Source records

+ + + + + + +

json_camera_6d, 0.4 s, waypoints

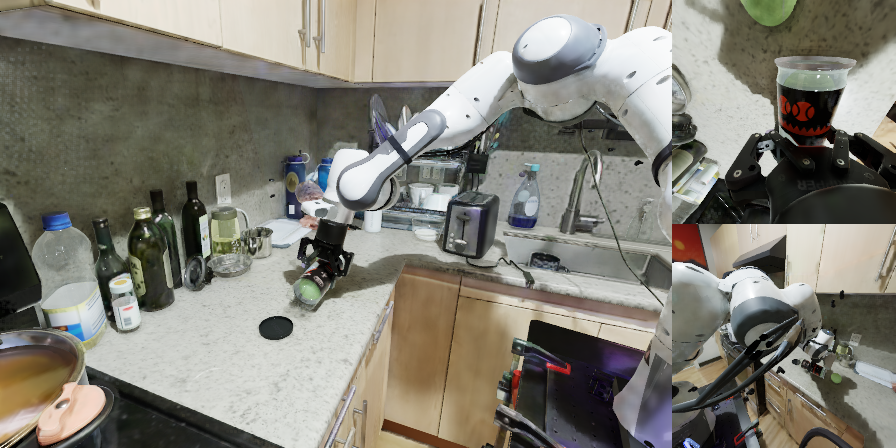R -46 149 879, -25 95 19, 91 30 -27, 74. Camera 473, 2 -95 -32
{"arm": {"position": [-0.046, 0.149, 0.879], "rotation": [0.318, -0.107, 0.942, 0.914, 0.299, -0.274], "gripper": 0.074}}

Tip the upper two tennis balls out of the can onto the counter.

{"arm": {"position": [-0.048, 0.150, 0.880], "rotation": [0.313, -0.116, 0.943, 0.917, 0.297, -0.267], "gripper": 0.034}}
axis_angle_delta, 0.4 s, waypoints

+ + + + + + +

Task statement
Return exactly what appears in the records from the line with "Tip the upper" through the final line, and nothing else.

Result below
Tip the upper two tennis balls out of the can onto the counter.

{"arm": {"position": [-0.048, 0.150, 0.880], "rotation": [0.313, -0.116, 0.943, 0.917, 0.297, -0.267], "gripper": 0.034}}
axis_angle_delta, 0.4 s, waypoints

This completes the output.